Objective: We sought to assess the effect of long-term exposure to ambient air pollution on the prevalence of self-reported health outcomes in Australian women.
Design: Cross-sectional study.
Setting and participants: The geocoded residential addresses of 26,991 women across 3 age cohorts in the Australian Longitudinal Study on Women's Health between 2006 and 2011 were linked to nitrogen dioxide (NO2) exposure estimates from a land-use regression model. Annual average NO2 concentrations and residential proximity to roads were used as proxies of exposure to ambient air pollution.
Outcome measures: Self-reported disease presence for diabetes mellitus, heart disease, hypertension, stroke, asthma, chronic obstructive pulmonary disease and self-reported symptoms of allergies, breathing difficulties, chest pain and palpitations.

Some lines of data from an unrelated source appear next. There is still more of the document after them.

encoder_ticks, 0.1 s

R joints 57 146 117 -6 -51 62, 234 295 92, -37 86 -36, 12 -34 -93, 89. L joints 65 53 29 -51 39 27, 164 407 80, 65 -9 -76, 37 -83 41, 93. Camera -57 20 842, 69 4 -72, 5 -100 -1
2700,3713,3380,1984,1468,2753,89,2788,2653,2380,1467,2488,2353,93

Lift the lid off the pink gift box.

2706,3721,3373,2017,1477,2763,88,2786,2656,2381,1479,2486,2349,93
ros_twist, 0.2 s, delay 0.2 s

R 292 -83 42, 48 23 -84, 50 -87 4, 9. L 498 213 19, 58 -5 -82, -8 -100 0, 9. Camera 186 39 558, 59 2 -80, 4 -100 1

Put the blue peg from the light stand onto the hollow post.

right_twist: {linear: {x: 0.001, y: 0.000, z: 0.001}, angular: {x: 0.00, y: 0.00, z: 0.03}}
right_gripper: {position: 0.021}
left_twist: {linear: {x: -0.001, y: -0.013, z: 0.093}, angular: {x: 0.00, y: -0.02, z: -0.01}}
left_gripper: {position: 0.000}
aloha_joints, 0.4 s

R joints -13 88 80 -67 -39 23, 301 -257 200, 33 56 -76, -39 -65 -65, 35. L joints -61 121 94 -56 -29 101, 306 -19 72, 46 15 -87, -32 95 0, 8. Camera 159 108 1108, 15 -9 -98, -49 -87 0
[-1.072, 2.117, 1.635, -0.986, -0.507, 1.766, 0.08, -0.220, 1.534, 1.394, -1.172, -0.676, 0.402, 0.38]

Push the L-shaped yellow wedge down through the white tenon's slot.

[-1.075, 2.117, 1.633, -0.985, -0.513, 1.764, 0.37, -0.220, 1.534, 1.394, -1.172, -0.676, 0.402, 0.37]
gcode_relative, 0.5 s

Methods: Disease prevalence was modelled by population-averaged Poisson regression models estimated by generalised estimating equations. Associations between symptoms and ambient air pollution were modelled by multilevel mixed logistic regression. Spatial clustering was accounted for at the postcode level.
Results: No associations were observed between any of the outcome and exposure variables considered at the 1% significance level after adjusting for known risk factors and confounders.

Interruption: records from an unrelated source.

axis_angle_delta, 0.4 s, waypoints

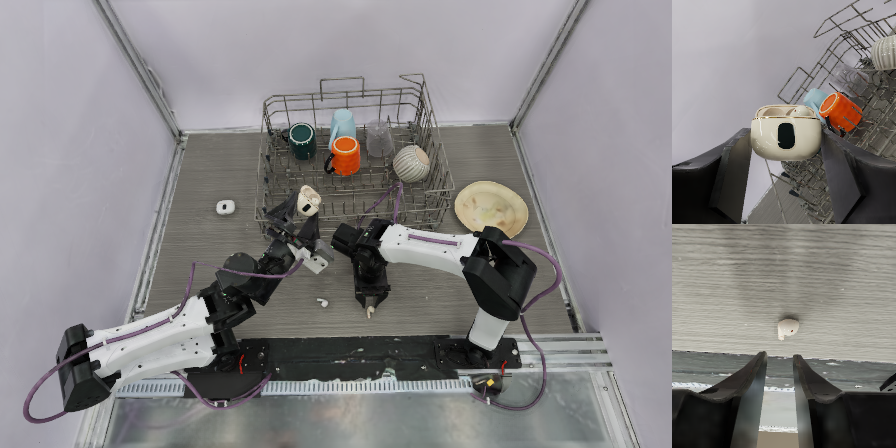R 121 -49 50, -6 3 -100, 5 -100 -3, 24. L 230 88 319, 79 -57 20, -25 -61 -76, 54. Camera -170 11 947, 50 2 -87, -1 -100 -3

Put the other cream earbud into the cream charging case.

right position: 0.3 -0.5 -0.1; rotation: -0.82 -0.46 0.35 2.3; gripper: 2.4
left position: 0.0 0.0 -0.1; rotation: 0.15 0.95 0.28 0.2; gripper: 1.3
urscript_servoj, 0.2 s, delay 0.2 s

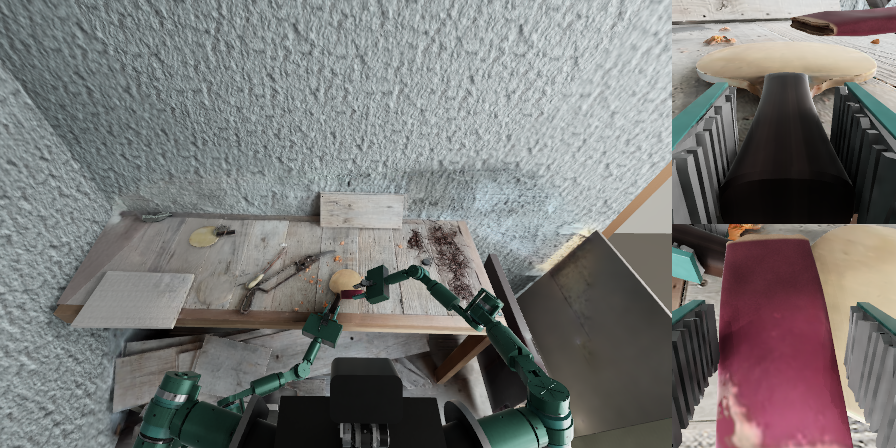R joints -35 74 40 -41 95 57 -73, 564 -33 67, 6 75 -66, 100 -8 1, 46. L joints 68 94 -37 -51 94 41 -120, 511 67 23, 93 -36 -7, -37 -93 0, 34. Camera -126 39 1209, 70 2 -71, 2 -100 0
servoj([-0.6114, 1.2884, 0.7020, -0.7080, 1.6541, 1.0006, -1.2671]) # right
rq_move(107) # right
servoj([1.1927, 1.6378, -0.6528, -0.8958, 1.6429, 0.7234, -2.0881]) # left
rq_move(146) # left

Conclusions: Long-term exposure to ambient air pollution was not associated with self-reported disease prevalence in Australian women. The observed results may have been due to exposure and outcome misclassification, lack of power to detect weak associations or an actual absence of associations with self-reported outcomes at the relatively low annual average air pollution exposure levels across Australia.
Keywords: EPIDEMIOLOGY; OCCUPATIONAL & INDUSTRIAL MEDICINE; PUBLIC HEALTH.